PMID- 32797043
OWN - NLM
STAT- MEDLINE
DCOM- 20200924
LR  - 20240330
IS  - 1549-1676 (Electronic)
IS  - 1549-1277 (Print)
IS  - 1549-1277 (Linking)
VI  - 17
IP  - 8
DP  - 2020 Aug
TI  - Hypertensive disorders of pregnancy and the risk of chronic kidney disease: 
      A Swedish registry-based cohort study.
PG  - e1003255
LID - 10.1371/journal.pmed.1003255 [doi]
LID - e1003255
AB  - BACKGROUND: Hypertensive disorders of pregnancy (HDP) (preeclampsia, gestational 
      hypertension) are associated with an increased risk of end-stage kidney disease 
      (ESKD).
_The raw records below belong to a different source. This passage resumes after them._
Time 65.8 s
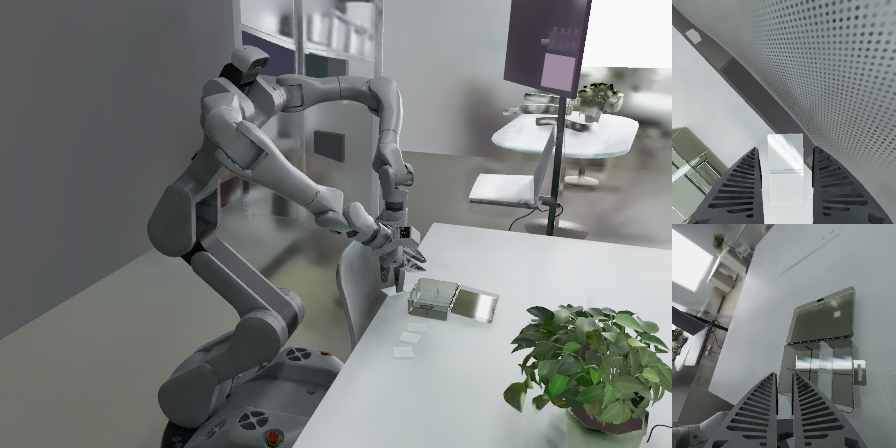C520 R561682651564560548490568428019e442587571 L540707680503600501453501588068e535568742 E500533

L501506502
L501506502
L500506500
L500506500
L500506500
Evidence for associations between HDP and chronic kidney disease (CKD) is 
      more limited and inconsistent. The underlying causes of CKD are wide-ranging, and 
      HDP may have differential associations with various aetiologies of CKD. We aimed 
      to measure associations between HDP and maternal CKD in women who have had at 
      least one live birth and to identify whether the risk differs by CKD aetiology. 
      METHODS AND FINDINGS: Using data from the Swedish Medical Birth Register (MBR), 
      singleton live births from 1973 to 2012 were identified and linked to data from 
      the Swedish Renal Register (SRR) and National Patient Register (NPR; up to 2013). 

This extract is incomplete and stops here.